Original stories do, however, consistently find their first key audience at film festivals. But what, precisely, counts as original stories is both difficult to pinpoint and the subject of ongoing debate. Chatrian cites Steven Spielberg’s The Fabelmans as an example of the power of anachronism—of using older techniques and narratives that, perhaps paradoxically, feel fresh, an innovative strategy that has also proven successful in other industries (take Kehinde Wiley’s citations of the Old Masters, or Alessandro Michele’s nostalgic designs for Gucci). The hunt for original material has also compelled festival programmers to reach beyond cinema’s conventions by offering “immersive” or extended reality (XR) sections; but a survey of such programming, which differs at every festival, suggests that XR content has yet to effectively intersect with film and TV or to connect with audiences in lasting ways.

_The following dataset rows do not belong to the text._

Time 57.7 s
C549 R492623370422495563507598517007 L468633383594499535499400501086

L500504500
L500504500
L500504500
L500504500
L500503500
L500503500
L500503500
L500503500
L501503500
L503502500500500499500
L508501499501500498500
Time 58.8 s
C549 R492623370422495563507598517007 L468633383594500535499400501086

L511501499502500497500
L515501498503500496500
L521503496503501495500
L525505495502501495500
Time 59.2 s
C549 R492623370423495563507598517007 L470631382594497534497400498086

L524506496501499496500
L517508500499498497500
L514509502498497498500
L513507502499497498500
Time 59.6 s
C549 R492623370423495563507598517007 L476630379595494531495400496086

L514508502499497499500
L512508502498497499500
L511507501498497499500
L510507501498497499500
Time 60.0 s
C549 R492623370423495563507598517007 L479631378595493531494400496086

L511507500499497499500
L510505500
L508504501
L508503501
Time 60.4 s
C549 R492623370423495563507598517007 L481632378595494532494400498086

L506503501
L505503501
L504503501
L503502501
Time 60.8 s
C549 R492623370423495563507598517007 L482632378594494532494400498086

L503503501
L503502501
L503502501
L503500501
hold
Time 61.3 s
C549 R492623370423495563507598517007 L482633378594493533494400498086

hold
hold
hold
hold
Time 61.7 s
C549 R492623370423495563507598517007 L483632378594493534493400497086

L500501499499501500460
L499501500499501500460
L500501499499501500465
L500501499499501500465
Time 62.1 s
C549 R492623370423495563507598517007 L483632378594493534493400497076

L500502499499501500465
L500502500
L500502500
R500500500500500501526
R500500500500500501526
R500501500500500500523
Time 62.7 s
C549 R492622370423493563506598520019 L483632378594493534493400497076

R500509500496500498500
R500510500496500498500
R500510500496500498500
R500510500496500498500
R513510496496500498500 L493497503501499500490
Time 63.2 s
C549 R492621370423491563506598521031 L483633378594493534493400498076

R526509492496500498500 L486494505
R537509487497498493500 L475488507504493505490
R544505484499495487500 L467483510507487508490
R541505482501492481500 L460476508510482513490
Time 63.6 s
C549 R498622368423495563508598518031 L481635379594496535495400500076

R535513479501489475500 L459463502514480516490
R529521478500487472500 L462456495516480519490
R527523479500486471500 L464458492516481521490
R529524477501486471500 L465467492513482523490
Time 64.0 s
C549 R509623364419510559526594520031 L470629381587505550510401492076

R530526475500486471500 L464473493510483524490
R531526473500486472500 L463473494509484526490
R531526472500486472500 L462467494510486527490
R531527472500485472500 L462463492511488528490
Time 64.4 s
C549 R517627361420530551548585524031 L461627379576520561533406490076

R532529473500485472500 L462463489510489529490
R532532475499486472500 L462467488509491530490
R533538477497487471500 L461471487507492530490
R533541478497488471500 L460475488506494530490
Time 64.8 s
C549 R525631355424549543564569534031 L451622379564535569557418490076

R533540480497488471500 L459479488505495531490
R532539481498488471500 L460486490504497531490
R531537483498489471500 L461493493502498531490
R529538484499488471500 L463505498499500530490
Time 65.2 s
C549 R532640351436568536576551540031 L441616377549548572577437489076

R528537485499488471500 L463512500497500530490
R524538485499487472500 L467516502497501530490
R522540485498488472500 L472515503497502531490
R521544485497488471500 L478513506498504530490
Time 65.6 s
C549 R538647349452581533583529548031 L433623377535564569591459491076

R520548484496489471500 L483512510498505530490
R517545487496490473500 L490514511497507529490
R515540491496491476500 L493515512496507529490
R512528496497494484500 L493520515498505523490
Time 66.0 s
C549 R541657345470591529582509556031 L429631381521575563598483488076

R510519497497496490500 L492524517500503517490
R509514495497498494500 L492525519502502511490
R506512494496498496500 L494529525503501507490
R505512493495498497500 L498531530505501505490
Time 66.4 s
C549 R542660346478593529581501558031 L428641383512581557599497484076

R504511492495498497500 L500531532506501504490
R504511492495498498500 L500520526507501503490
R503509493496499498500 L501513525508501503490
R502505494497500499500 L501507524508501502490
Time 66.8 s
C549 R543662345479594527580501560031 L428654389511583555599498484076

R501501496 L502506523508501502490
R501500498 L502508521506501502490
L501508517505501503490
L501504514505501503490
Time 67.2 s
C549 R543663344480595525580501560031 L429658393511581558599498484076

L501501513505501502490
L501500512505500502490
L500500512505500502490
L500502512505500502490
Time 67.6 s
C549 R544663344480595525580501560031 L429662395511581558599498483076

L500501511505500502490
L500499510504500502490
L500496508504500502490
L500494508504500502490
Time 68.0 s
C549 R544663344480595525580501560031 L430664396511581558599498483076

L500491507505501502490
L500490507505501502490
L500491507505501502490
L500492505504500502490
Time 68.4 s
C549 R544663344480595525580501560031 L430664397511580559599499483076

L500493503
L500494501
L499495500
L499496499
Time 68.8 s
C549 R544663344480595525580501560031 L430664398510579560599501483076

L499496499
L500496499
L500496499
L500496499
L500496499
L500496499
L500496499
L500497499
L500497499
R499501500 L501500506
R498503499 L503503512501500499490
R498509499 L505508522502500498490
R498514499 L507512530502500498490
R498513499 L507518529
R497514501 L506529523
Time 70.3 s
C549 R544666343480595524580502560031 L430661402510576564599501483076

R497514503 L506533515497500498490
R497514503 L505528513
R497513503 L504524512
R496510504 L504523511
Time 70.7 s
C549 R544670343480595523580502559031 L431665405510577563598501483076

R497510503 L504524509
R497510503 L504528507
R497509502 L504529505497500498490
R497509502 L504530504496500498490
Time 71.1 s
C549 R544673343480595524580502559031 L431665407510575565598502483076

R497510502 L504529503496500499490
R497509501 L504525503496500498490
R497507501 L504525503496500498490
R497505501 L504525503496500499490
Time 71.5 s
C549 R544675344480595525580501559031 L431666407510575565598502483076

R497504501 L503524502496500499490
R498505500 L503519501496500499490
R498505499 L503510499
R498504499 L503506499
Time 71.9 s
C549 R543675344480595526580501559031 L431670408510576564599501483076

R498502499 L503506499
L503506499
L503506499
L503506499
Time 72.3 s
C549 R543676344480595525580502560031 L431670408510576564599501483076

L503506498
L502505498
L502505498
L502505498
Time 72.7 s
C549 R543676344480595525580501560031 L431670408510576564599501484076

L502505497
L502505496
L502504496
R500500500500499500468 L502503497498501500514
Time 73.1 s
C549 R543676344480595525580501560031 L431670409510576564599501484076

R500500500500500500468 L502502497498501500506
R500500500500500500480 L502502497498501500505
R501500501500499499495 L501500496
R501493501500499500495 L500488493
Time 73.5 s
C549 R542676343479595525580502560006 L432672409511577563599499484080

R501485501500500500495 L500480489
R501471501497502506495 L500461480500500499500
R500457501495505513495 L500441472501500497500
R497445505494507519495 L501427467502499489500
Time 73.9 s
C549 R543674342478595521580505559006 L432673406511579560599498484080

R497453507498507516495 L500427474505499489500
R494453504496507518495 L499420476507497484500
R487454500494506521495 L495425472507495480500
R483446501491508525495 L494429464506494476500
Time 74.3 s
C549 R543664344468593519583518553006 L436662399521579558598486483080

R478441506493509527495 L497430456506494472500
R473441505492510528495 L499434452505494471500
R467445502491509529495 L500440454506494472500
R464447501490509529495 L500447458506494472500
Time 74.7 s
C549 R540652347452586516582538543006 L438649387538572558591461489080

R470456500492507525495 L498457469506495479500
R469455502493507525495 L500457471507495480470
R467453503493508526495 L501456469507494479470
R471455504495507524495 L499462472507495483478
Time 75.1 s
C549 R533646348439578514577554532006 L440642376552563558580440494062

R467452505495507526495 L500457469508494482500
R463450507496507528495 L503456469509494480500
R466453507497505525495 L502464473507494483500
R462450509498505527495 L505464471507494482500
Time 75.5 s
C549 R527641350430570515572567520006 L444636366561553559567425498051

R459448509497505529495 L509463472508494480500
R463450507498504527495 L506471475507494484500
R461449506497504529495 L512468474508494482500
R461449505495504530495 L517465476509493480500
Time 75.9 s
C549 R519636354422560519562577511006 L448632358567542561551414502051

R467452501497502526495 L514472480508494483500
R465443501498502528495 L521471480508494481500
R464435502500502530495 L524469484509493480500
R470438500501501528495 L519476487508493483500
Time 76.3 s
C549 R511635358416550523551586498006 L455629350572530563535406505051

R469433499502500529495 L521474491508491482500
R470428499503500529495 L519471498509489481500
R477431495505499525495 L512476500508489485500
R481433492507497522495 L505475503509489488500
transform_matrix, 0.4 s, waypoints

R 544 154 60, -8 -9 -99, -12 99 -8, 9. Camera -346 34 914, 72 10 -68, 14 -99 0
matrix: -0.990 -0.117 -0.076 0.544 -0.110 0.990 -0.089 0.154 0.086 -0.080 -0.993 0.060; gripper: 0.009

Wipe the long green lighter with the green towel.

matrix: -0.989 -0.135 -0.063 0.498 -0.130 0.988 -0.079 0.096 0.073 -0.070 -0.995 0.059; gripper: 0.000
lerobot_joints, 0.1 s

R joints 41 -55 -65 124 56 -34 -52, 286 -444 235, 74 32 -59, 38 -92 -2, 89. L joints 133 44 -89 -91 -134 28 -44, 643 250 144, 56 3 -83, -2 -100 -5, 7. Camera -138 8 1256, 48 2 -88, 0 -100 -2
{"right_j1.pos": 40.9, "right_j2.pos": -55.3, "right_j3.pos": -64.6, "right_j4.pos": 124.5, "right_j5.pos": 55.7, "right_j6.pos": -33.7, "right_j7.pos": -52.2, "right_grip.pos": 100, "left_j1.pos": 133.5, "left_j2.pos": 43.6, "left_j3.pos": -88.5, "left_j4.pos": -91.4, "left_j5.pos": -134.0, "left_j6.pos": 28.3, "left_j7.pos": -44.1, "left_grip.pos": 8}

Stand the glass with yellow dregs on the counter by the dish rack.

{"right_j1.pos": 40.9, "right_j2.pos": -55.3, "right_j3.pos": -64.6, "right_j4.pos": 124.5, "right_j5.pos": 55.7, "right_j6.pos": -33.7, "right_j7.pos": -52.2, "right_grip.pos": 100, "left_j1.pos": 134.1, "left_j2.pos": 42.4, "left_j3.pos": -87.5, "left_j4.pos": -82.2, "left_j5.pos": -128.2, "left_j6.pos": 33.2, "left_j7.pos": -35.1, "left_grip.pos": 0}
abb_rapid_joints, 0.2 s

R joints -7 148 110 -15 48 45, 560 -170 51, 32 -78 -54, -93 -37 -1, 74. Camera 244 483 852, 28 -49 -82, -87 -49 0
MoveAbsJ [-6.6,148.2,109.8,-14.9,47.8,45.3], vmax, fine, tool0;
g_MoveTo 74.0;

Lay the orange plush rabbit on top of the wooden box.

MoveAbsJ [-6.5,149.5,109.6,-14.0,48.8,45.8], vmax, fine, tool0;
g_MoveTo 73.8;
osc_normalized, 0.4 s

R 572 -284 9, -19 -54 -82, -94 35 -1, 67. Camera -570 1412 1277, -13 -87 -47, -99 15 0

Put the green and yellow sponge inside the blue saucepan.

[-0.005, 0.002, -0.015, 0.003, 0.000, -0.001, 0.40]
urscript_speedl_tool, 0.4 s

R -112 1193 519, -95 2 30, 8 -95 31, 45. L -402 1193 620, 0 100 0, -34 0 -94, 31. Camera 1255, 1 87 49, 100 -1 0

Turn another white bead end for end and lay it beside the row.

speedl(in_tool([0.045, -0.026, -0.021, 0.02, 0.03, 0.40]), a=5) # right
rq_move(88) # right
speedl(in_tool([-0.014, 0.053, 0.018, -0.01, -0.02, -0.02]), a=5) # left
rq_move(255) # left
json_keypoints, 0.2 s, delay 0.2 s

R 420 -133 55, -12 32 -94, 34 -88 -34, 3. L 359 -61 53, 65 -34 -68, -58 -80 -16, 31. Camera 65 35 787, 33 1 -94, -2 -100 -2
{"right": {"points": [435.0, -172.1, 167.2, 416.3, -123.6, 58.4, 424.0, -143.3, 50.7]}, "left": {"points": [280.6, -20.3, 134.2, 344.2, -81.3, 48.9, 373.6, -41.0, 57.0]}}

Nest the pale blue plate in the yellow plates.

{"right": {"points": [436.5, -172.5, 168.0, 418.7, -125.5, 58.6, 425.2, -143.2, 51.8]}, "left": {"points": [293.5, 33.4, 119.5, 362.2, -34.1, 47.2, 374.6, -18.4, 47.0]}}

Nevertheless, it’s indie filmmakers whose relentless innovations in narrative and form ensure the continued relevance of Sundance, the Berlinale, and other major festivals on the circuit. For creatives like Christine Vachon, whose production company Killer Films has been developing raw, cutting-edge projects since it debuted the generation-defining Kids in 1995, festivals remain a crucial avenue for alternative films to enter the critical discourse. She insists that there is no formula for cinematic success—“you know it when you see it.” The fact that many streamers now offer access to award-winning projects from specific festivals—Netflix has individual channels for Cannes and the Toronto International Film Festival—signals that independent storytelling and the festivals that champion it will continue reaching for originality, even as the financial and data-driven structures of SVODs might appear to discourage it.
This landscape of heterogeneous incentive structures is an early indication of impending tectonic shifts in the industry, but unlike the apocalyptic projections of many, it’s likely to be one in which the role of film festivals and their symbiotic relationships with indie producers is more important than ever.